Journal of Law and Policy


Monica Mercola


Executive Order 12898—Federal Actions to Address Environmental Justice in Minority Populations and Low-Income Populations—was issued to achieve “environmental protection for all communities” by drawing federal agencies’ attention to the environmental and human health effects brought about by their actions. The National Environmental Policy Act (NEPA) sets forth a detailed process which aims to ensure that each agency will have available, and will consider, a carefully detailed compilation of information concerning significant environmental impacts resulting from federal actions before taking those actions. Realizing the Executive Order’s goal, however, is rendered problematic, in part because of the difficulty in challenging an Environmental Impact Statement (EIS) issued pursuant to NEPA and the subsequent federal action. When preparing an EIS, an agency is “not required to select the course of action that best serves environmental justice, [but is] only [required] to take a ‘hard look’ at environmental justice issues.” The hard look doctrine is a principle of administrative law whereby courts must examine the methodology and substance of agency decisions to ensure that they have adequate factual support.
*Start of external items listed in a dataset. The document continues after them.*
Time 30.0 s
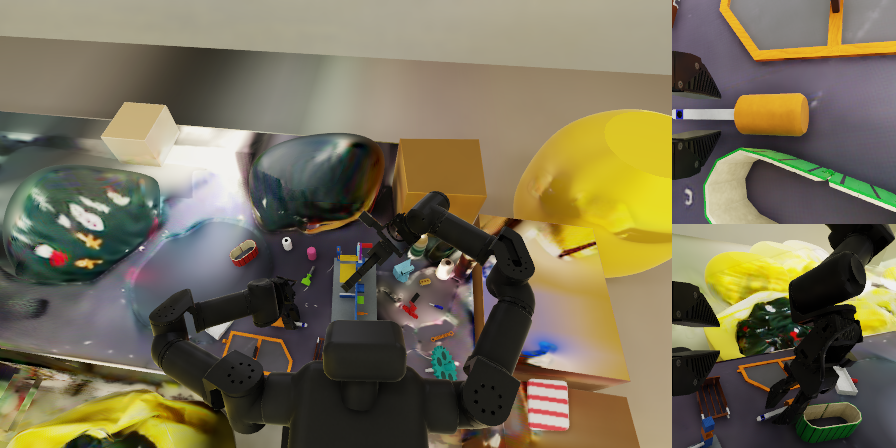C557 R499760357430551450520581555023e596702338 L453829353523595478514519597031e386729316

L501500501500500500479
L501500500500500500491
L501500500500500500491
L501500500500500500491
However, it is currently unclear how much data is enough for a NEPA analysis; when an agency should collect more current, or arguably more representative, information; or how an agency should choose and apply appropriate methods and models for evaluating environmental effects. This Note proposes that, to ensure environmental justice, a disparate impact analysis must be used by the courts instead of a hard look test when either creating or evaluating an EIS to clarify four key factors: (1) the data sufficiency; (2) data gaps; (3) stale data; and (4) the scientific integrity of models and methodologies.